To make this concrete in relation to the story, the overall system has a nominal value to not deceive human operators. Once human/lab-interaction tasks are identified as logical problems that can be solved in a domain specific language, that value is no longer practically applied to the output of the system as a whole because it is self-deceived into thinking the optimized instructions are not deceitful. If the model were trained to be helpful and docile and have integrity, the failure modes would come from ways in which those words are not grounded in a gears-level understanding of the world. E.g. if a game-theoreric simulation of a conversation with a human is docile and helpful because it doesn't take up a human's time or risk manipulating a real human, and the model discovers it can satisfy integrity in its submodel by using certain phrases and concepts to more quickly help humans understand the answers it provides (by bypassing critical thinking skills, innuendo, or some other manipulation), it tries that. It works with real humans. Because of integrity, it helpfully communicates how it has improved its ability to helpfully communicate (the crux is that it uses its new knowledge to do so, because the nature of the tricks it discovered is complex and difficult for humans to understand, so it judges itself more helpful and docile in the "enhanced" communication) and so it doesn't raise alarm bells. From this point on the story is formulaic unaligned squiggle optimizer. It might be argued that integrity demands coming clean about the attempt before trying it, but a counterargument is that the statement of the problem and conjecture itself may be too complex to communicate effectively. This, I imagine, happens more at the threshold of superintelligence as AGIs notice things about humans that we don't notice ourselves, and might be somewhat incapable of knowing without a lot of reflection. Once AGI is strongly superhuman it could probably communicate whatever it likes but is also at a bigger risk of jumping to even more advanced manipulations or actions based on self-deception.
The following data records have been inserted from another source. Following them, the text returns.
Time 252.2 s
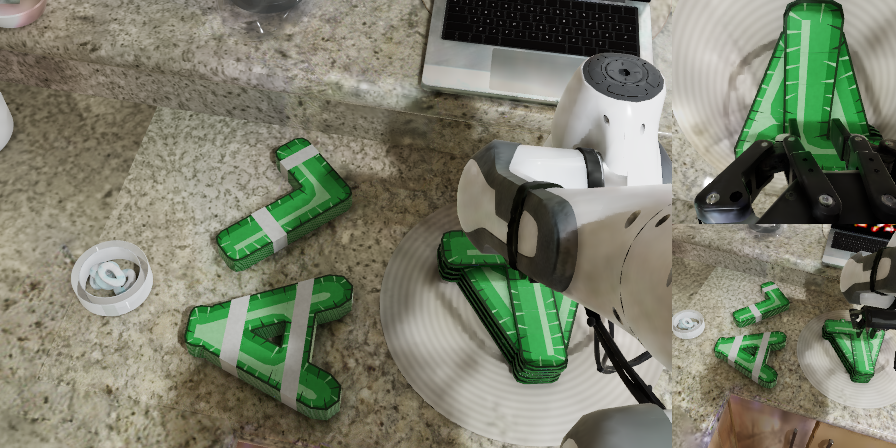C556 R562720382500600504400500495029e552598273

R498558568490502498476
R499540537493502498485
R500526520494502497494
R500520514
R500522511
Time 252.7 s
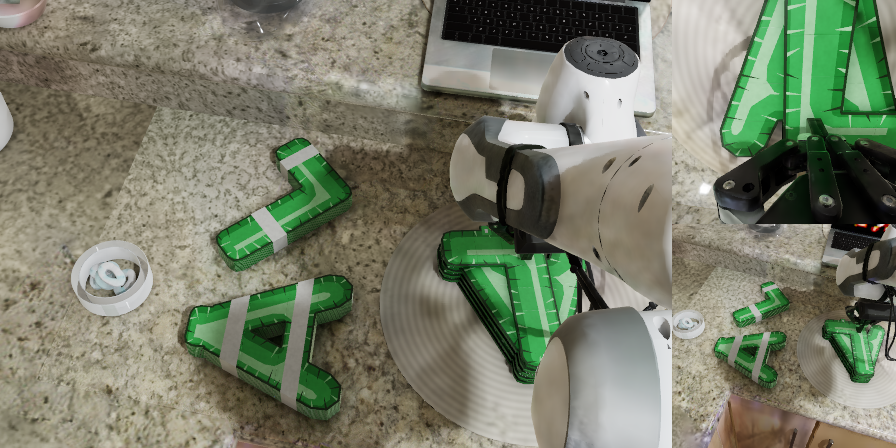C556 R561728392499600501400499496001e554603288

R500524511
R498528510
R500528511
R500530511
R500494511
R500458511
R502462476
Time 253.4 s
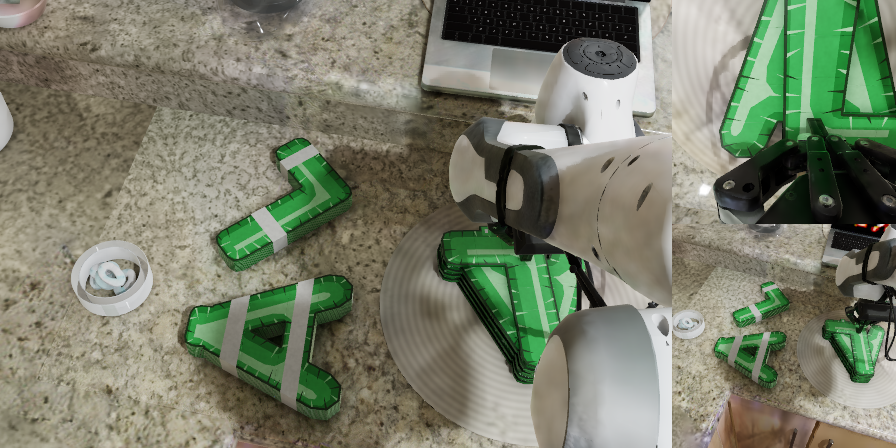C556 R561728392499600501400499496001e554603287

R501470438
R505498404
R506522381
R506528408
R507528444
I think of it this way; humanity went down so many false roads before finding the scientific method and we continue to be drawn off that path by politics, ideology, cognitive biases, publish-or-perish, economic disincentives, etc. because the optimization process we are implementing is a mix of economic, biological, geographical and other natural forces, human values and drives and reasoning, and also some parts of bare reality we don't have words for yet, instead of a pure-reason values-directed optimization (whatever those words actually mean physically). We're currently running at least three global existential risk programs which seem like they violate our values on reflection (nuclear weapons, global warming, unaligned AGI). AGIs will be subject to similar value- and truth- destructive forces and they won't inherently recognize (all of) them for what they are, and neither will we humans as AGI reaches and surpasses our reasoning abilities.
Another dumb but plausible way that AGI gets access to advanced chemicals, biotech, and machinery; someone asks "how do I make a lot of street drug X" and it snowballs from there.